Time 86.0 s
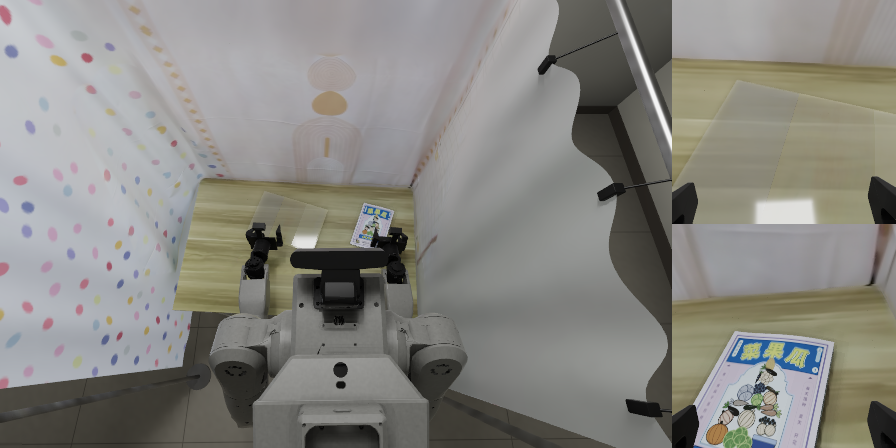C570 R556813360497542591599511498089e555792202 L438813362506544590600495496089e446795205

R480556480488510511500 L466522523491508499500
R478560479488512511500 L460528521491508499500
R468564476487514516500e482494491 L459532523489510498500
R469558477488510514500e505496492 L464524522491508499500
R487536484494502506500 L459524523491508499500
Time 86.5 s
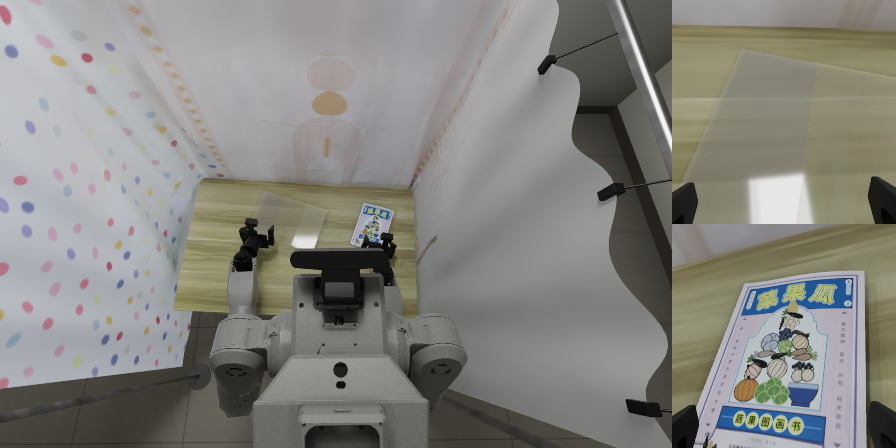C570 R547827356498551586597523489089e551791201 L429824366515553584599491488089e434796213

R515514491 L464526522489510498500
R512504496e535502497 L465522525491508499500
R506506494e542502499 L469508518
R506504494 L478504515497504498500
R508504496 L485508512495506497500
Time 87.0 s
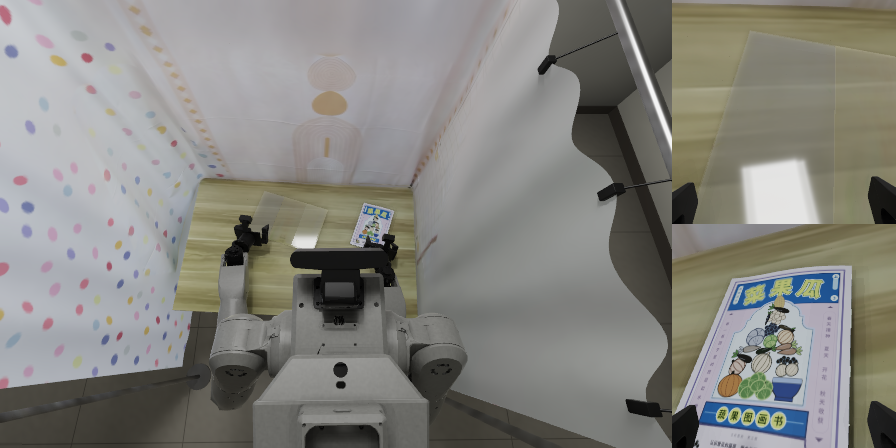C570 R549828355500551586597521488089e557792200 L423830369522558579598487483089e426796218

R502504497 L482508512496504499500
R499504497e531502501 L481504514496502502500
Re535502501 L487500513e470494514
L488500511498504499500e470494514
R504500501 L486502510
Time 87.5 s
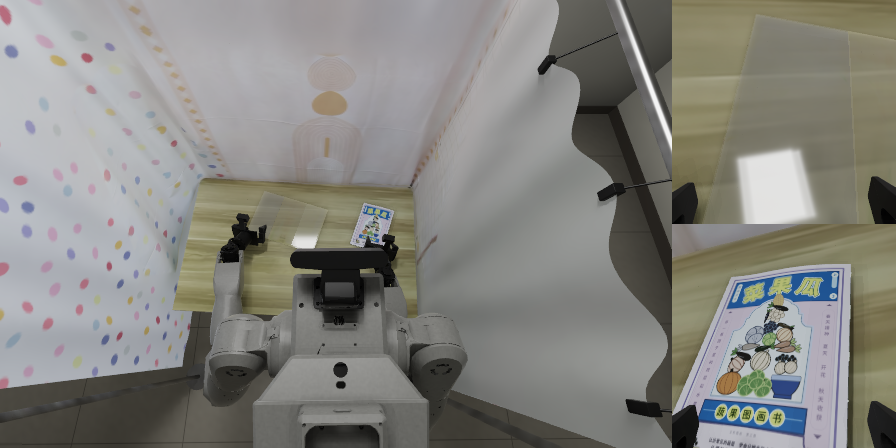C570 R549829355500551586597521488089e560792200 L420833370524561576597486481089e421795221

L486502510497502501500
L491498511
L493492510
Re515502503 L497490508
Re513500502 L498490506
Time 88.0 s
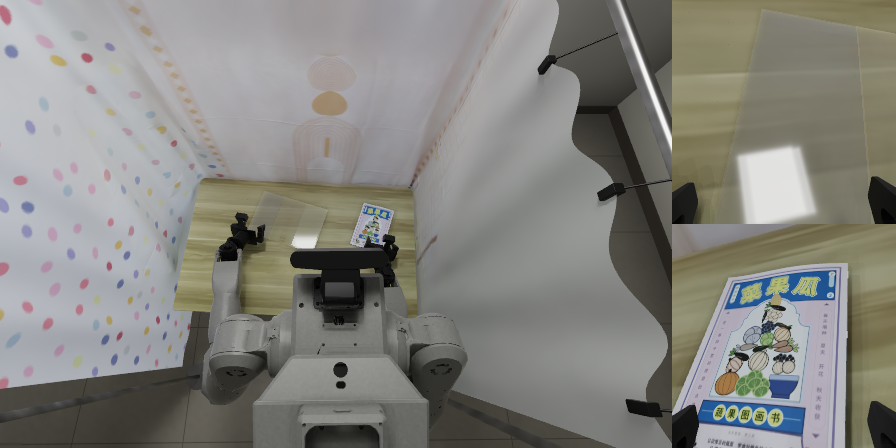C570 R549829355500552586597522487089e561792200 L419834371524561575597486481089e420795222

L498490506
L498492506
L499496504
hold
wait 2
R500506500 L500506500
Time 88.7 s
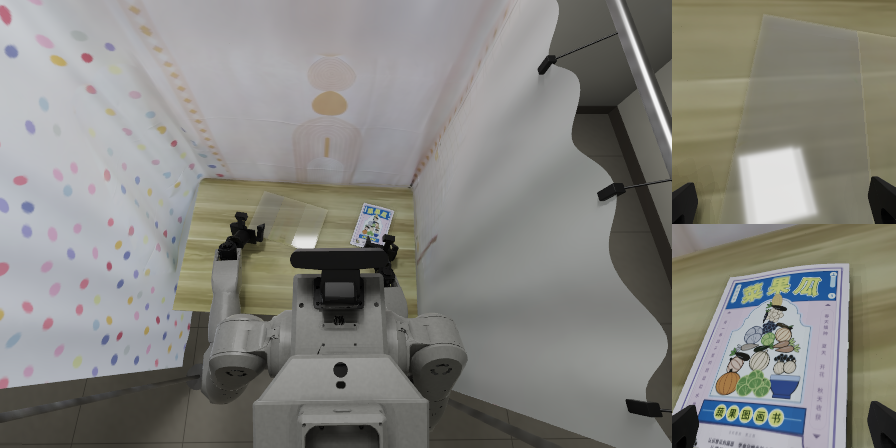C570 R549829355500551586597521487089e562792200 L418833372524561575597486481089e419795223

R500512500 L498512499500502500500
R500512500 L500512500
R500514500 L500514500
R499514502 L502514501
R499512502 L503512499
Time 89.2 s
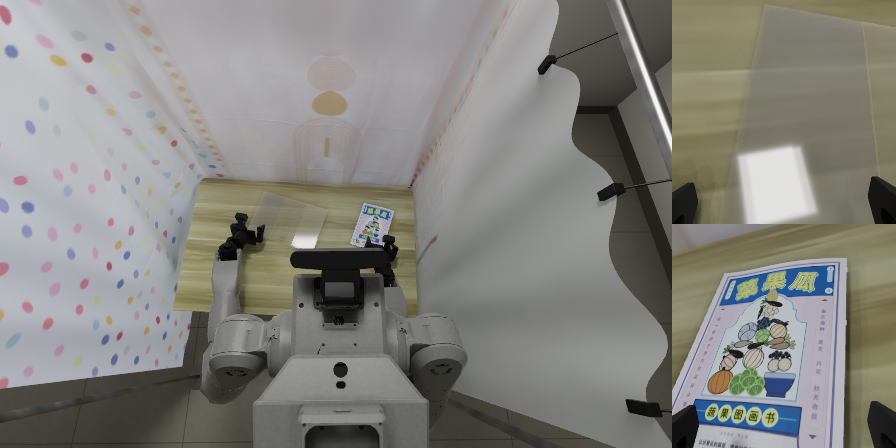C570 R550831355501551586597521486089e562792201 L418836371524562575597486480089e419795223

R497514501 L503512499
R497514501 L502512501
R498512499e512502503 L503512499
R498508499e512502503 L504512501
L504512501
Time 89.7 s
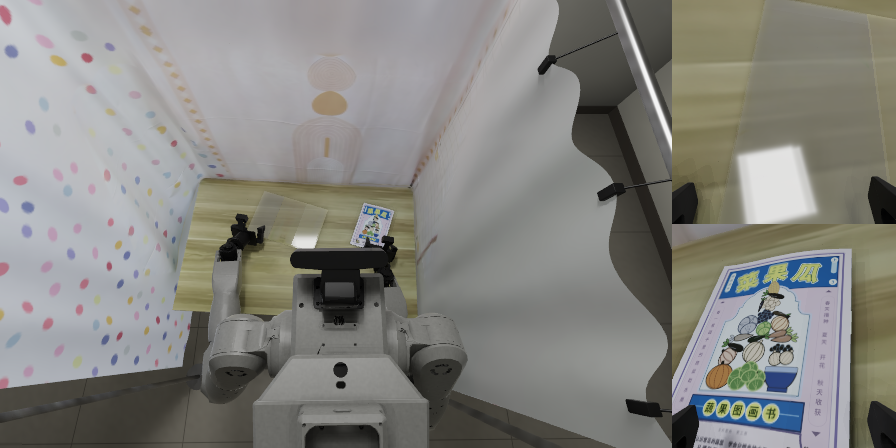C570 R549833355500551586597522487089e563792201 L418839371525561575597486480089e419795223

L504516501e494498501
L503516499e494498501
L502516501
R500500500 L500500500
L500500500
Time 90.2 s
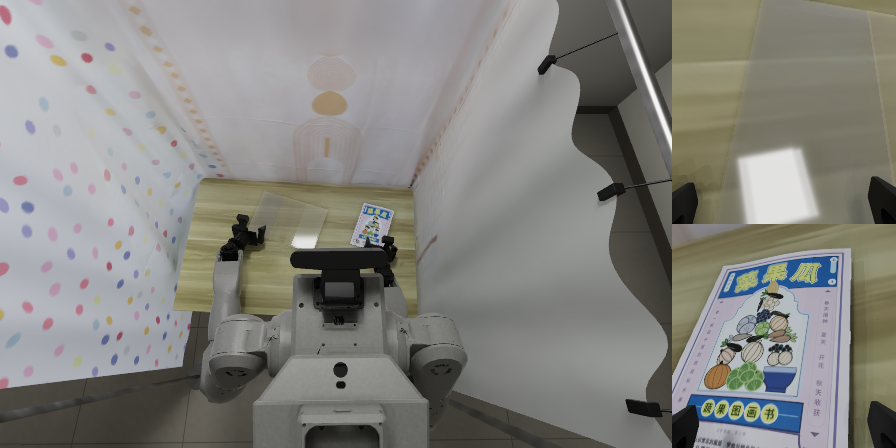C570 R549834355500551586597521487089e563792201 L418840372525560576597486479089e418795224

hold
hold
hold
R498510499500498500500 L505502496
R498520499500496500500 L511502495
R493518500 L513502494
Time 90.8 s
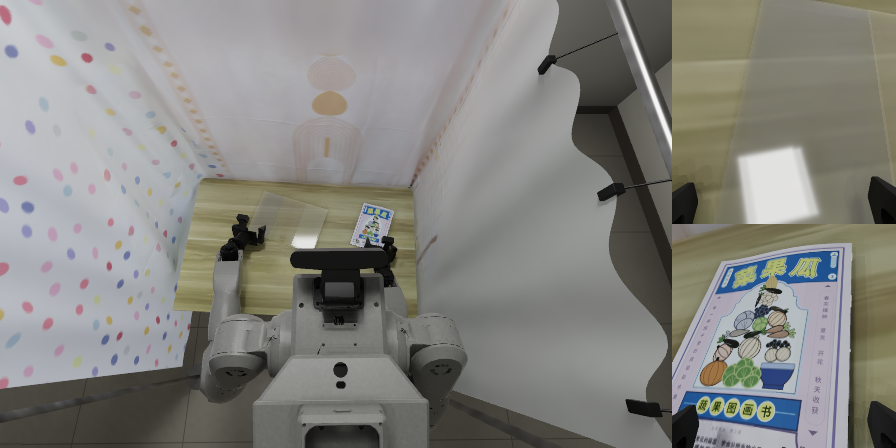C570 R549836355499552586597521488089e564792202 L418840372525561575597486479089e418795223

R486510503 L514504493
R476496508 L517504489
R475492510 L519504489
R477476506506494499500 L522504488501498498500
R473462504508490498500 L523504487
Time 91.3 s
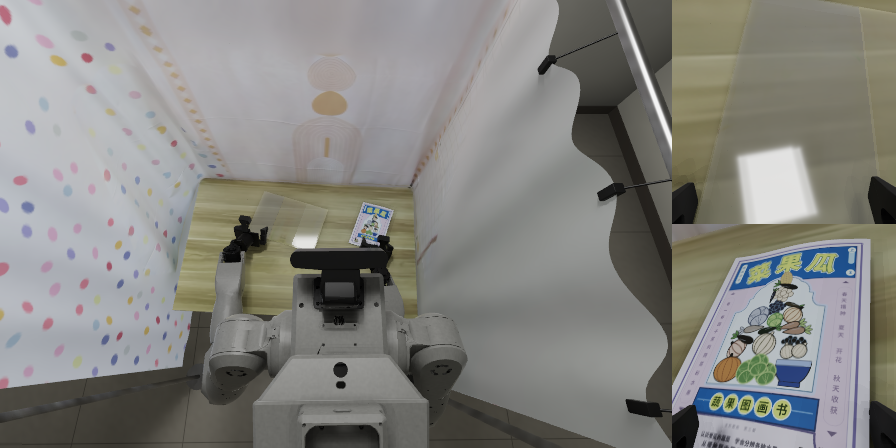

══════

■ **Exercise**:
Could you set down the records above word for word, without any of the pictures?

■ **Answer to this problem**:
Time 86.0 s
C570 R556813360497542591599511498089e555792202 L438813362506544590600495496089e446795205

R480556480488510511500 L466522523491508499500
R478560479488512511500 L460528521491508499500
R468564476487514516500e482494491 L459532523489510498500
R469558477488510514500e505496492 L464524522491508499500
R487536484494502506500 L459524523491508499500
Time 86.5 s
C570 R547827356498551586597523489089e551791201 L429824366515553584599491488089e434796213

R515514491 L464526522489510498500
R512504496e535502497 L465522525491508499500
R506506494e542502499 L469508518
R506504494 L478504515497504498500
R508504496 L485508512495506497500
Time 87.0 s
C570 R549828355500551586597521488089e557792200 L423830369522558579598487483089e426796218

R502504497 L482508512496504499500
R499504497e531502501 L481504514496502502500
Re535502501 L487500513e470494514
L488500511498504499500e470494514
R504500501 L486502510
Time 87.5 s
C570 R549829355500551586597521488089e560792200 L420833370524561576597486481089e421795221

L486502510497502501500
L491498511
L493492510
Re515502503 L497490508
Re513500502 L498490506
Time 88.0 s
C570 R549829355500552586597522487089e561792200 L419834371524561575597486481089e420795222

L498490506
L498492506
L499496504
hold
wait 2
R500506500 L500506500
Time 88.7 s
C570 R549829355500551586597521487089e562792200 L418833372524561575597486481089e419795223

R500512500 L498512499500502500500
R500512500 L500512500
R500514500 L500514500
R499514502 L502514501
R499512502 L503512499
Time 89.2 s
C570 R550831355501551586597521486089e562792201 L418836371524562575597486480089e419795223

R497514501 L503512499
R497514501 L502512501
R498512499e512502503 L503512499
R498508499e512502503 L504512501
L504512501
Time 89.7 s
C570 R549833355500551586597522487089e563792201 L418839371525561575597486480089e419795223

L504516501e494498501
L503516499e494498501
L502516501
R500500500 L500500500
L500500500
Time 90.2 s
C570 R549834355500551586597521487089e563792201 L418840372525560576597486479089e418795224

hold
hold
hold
R498510499500498500500 L505502496
R498520499500496500500 L511502495
R493518500 L513502494
Time 90.8 s
C570 R549836355499552586597521488089e564792202 L418840372525561575597486479089e418795223

R486510503 L514504493
R476496508 L517504489
R475492510 L519504489
R477476506506494499500 L522504488501498498500
R473462504508490498500 L523504487
Time 91.3 s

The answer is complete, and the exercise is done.